Now that I am retired having been many years a magistrate with a long awareness of the declining freedoms enjoyed by the ordinary citizen and a corresponding fear of the big brother state`s ever increasing encroachment on civil liberties I hope that my personal observations within these general parameters will be of interest to those with an open mind. Having been blogging with this title for many years against the rules of the Ministry of Justice my new found freedom should allow me to be less inhibited in these observations.

Comments are usually moderated. However, I do not accept any legal responsibility for the content of any comment. If any comment seems submitted just to advertise a website it will not be published.

Friday, 29 January 2016


Along with most other legal commentators or observers this blog was highly critical of the previous government`s Justice Secretary, one Chris Grayling AKA currently as the Leader of the House.  I think it is fair to say that few legal big wigs made any great criticism of his activities whist he was in occupation of the least in public.  He brought nothing less than havoc to the criminal courts, the magistrates` courts in particular, by the imposition of the criminal courts charge last April.  He tore down the national probation service in an effort to substitute  payment by results from outsourcing companies who have predictably and contrary to their original assurances proceeded to reduce the workforce but at a cost in all probability  of reduced effectiveness in what is now a two tier probation system.  He presided over a walk out of barristers who demonstrated outside the very courts in which they were scheduled to appear and who thus prevented proposed cuts to their fees. Against all advice and common sense he introduced curbs on the books which prisoners could have in their cells.  He contracted to a joint venture on their prison system with Saudi Arabia.  All these proposals bar the changes to probation have been rescinded by Michael Gove.   Earlier this week he scrapped proposed changes to the legal aid contracting scheme for lawyers. 
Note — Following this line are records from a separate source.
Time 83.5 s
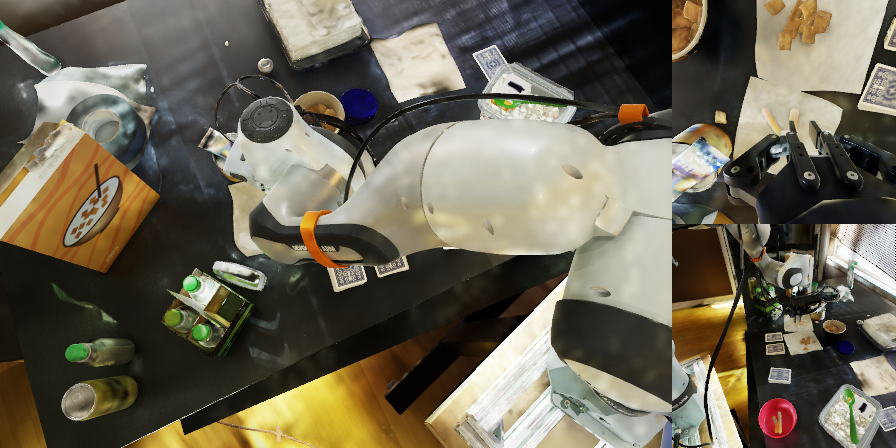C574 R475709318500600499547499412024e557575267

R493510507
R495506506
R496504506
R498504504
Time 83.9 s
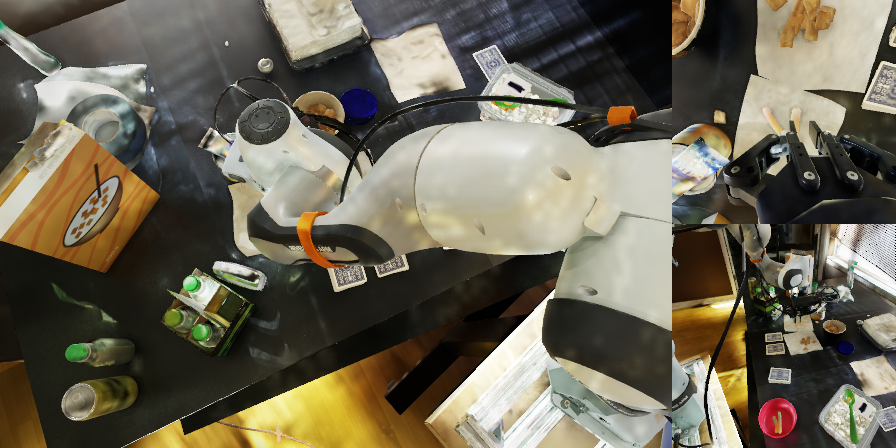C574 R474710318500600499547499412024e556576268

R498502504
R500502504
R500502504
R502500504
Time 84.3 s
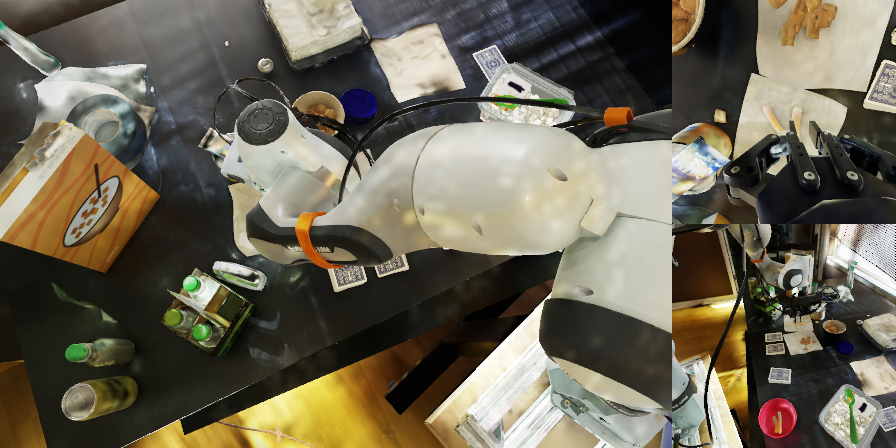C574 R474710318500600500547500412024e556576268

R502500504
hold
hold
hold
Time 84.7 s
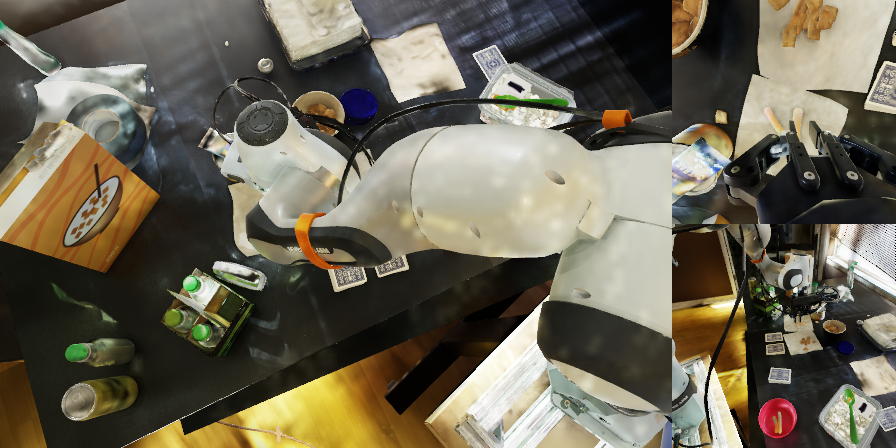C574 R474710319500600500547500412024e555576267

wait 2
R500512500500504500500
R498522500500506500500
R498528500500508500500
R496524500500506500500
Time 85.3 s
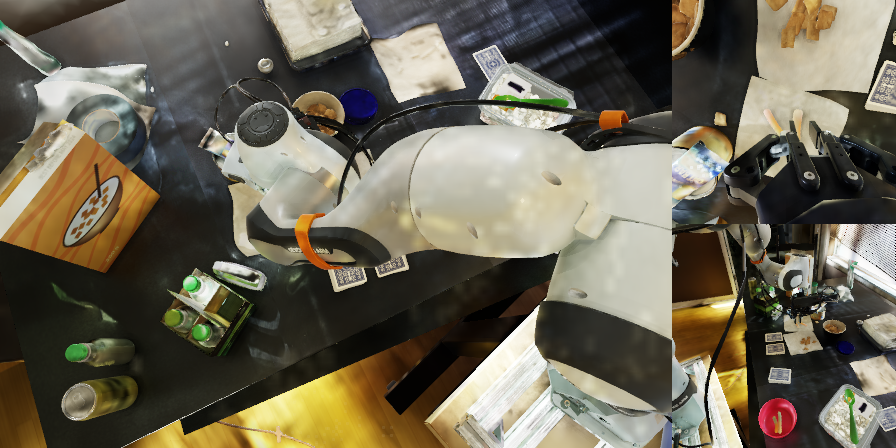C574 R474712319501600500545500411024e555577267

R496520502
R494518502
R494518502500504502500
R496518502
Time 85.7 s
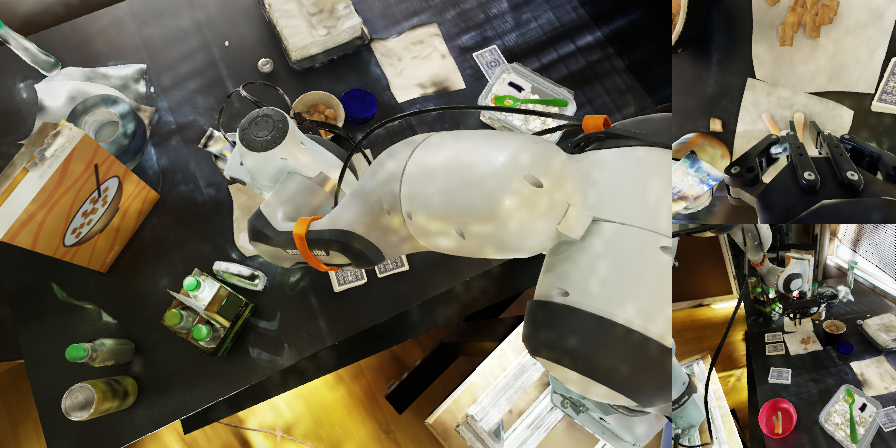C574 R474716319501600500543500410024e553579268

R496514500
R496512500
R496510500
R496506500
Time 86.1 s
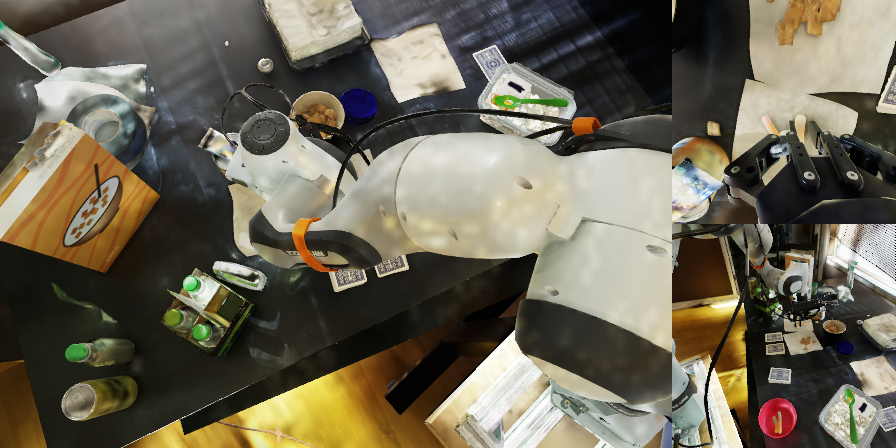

Rarely if ever has there been such a disassociation and repudiation of one cabinet minister`s actions by his successor of the same party. It is beyond belief that he occupies a front bench position in the House of Commons.  It is little wonder that politics and politicians are held in contempt by the general public when such  failure is rewarded.


  1. We are left with the probation mess-up; there is every commercial incentive to minimise the amount of rehabilitative work done with offenders; sentencers have almost no say over what happens in a community penalty; breaching appears to have reduced significantly and it is difficult if not impossible to get any real information in court because of the wall between court National Probation Service and the commercial Community Rehabilitation Companies who do the work.

    A strong HMCTS/MoJ will be required to sort this out. Grayling ensured companies like Sodexo and Interserve had 10 year contracts to prevent a future government backing out; we don't know the terms of those contracts as FoI doesn't, I believe, apply, however, there will be constraint and targets and qualifications to ensure that even an incompetent HMCTS has some leverage; they should use that leverage to the full to make the CRC owners back out, as other government outsourcers have done when they can't make their profit.

    I'm not syaing go back to the status quo - simply something with a degree of rationality in it and the possibility of doing what probation sets out to do.

  2. I think many of us were pleased with Michael Gove's appointment as Lord Chancellor knowing that he most likely had the best interests of the CJS at heart. In my view he has not disappointed and in 3 or 4 months has sensibly reversed most of the catastrophic issues that Mr Grayling had introduced. And he has been able to do it whilst still adhering to the settlement that the treasury had made for HMCTS. The final one must be the probation service where he has an opportunity to return it to the type of service we once knew and where the practitioners could again take pride in what they do.

  3. He couldn't have occupied the woolsack because that privilege is reserved for the Speaker of the House of Lords.